Directed evolution is widely used to optimize protein folding and solubility in cells. Although the screening and selection of desired mutants is an essential step in directed evolution, it generally requires laborious optimization and/or specialized equipment. With a view toward designing a more practical procedure, we previously developed an inducible plasmid display system, in which the intein (auto-processing) and Oct-1 DNA-binding (DBD) domains were used as the protein trans-splicing domain and DNA-binding module, respectively. Specifically, the N-terminal (CfaN) and C-terminal (CfaC) domains of intein were fused to the C-terminal end of the His-tag and the N-terminal end of Oct-1 DBD to generate His₆-CfaN and CfaC-Oct-1, respectively. For such a system to be viable, the efficiency of protein trans-splicing without the protein of interest (POI) should be maximized, such that the probability of occurrence is solely dependent on the solubility of the POI. To this end, we initially prevented the degradation of l-arabinose (the inducer of the P_BAD promoter) by employing an Escherichia coli host strain deficient in the metabolism of l-arabinose. Given that a low expression of His₆-CfaN, compared with that of CfaC-Oct-1, was found to be conducive to the generation to a soluble product of the protein trans-splicing event, we designed the expression of His₆-CfaN and CfaC-Oct-1 to be inducible from the P_BAD and P_T7 promoters, respectively. The optimized system thus obtained enabled in vitro selection of the plasmid–protein complex with high yield. We believe that the inducible plasmid display system developed in this study would be applicable to high-throughput screening and/or selection of protein variants with enhanced solubility.

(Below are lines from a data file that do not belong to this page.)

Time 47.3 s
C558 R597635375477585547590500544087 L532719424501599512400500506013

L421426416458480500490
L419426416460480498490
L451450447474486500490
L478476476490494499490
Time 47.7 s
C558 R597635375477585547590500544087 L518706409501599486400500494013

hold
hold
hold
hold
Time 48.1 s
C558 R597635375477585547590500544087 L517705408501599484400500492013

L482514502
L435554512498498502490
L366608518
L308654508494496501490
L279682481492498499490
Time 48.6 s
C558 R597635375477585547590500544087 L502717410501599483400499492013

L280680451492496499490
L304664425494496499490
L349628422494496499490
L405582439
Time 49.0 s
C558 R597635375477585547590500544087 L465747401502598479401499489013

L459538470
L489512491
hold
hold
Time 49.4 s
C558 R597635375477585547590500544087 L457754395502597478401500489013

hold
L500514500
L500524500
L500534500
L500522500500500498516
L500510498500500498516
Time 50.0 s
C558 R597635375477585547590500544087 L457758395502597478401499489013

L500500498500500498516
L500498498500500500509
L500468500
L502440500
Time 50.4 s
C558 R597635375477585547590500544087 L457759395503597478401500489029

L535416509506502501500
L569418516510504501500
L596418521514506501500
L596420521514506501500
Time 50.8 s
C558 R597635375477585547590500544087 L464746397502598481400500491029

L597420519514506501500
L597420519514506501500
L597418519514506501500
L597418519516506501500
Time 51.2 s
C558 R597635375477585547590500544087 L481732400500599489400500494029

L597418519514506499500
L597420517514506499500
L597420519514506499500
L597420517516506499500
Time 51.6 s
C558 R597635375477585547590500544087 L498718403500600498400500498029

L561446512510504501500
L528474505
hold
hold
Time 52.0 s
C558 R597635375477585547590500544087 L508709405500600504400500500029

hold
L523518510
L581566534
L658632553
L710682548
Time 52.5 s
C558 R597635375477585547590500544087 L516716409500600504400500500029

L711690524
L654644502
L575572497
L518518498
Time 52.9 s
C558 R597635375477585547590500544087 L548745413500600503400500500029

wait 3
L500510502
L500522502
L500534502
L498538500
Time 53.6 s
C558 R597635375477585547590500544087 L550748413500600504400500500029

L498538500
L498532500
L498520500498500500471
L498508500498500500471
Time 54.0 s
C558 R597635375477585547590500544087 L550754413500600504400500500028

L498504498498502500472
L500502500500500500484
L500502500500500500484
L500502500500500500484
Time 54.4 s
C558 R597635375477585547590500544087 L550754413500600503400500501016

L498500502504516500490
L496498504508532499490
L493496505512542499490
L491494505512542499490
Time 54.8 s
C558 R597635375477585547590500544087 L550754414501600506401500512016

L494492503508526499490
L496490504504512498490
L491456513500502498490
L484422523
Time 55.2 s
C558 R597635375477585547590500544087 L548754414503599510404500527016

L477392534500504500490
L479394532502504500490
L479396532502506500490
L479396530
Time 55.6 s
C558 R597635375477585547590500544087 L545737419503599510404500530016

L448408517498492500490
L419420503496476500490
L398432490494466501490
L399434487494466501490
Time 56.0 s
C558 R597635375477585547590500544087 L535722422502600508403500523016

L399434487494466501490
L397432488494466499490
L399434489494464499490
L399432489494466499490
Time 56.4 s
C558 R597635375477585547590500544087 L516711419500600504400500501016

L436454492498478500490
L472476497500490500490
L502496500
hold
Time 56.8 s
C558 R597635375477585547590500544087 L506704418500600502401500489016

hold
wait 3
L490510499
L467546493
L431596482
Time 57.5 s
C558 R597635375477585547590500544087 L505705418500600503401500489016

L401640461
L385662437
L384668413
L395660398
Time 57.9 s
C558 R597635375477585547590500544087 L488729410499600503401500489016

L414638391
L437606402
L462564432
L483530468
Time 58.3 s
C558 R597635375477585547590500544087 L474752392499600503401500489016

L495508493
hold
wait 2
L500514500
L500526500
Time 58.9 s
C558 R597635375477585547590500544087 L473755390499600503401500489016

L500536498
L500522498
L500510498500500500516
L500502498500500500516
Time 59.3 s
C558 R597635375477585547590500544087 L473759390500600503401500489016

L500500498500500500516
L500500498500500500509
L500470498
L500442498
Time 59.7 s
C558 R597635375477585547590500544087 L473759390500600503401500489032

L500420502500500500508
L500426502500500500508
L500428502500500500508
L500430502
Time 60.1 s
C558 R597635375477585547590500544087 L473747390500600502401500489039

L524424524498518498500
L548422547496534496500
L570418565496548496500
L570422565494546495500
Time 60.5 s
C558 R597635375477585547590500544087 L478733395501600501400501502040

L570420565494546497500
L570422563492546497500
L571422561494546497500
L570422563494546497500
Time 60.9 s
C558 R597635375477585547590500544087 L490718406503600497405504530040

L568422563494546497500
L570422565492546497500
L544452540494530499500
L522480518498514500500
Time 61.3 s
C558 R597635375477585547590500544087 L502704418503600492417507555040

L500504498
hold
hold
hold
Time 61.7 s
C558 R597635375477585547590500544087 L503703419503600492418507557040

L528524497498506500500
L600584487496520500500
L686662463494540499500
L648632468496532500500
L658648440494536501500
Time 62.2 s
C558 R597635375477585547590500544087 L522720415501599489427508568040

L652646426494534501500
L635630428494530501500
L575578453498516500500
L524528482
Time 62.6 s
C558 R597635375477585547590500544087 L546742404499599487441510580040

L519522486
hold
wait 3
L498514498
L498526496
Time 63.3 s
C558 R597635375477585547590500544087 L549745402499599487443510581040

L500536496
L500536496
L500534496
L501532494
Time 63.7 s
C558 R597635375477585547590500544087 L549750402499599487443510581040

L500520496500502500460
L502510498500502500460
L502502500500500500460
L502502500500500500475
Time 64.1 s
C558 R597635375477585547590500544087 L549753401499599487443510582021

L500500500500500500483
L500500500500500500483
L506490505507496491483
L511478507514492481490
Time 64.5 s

定向进化广泛用于优化细胞中的蛋白质折叠和溶解度。虽然筛选和选择所需的突变体是定向进化的必要步骤，但它通常需要费力的优化和/或专门的设备。为了设计更实用的程序，我们之前开发了一种诱导型质粒展示系统，其中使用内含肽（自动加工）和 Oct-1 DNA 结合（DBD）域作为蛋白质反式剪接域和 DNA -binding 模块，分别。具体而言，intein 的 N 端 (CfaN) 和 C 端 (CfaC) 结构域与 His 标签的 C 端和 Oct-1 DBD 的 N 端融合以生成 His ₆-CfaN 和 CfaC-Oct-1，分别。为了使这样的系统可行，没有感兴趣的蛋白质（POI）的蛋白质反式剪接的效率应该最大化，使得发生的概率仅取决于POI的溶解度。为此，我们最初通过使用缺乏l-阿拉伯糖代谢的大肠杆菌宿主菌株来防止l-阿拉伯糖（P _BAD启动子的诱导剂）的降解。鉴于与 CfaC-Oct-1 相比，His ₆ -CfaN的低表达有助于产生蛋白质反式的可溶性产物-剪接事件，我们设计了 His ₆ -CfaN 和 CfaC-Oct-1 的表达，分别由P _BAD和P _T7启动子诱导。由此获得的优化系统能够以高产率在体外选择质粒-蛋白质复合物。我们相信本研究中开发的诱导型质粒展示系统将适用于高通量筛选和/或选择具有增强溶解度的蛋白质变体。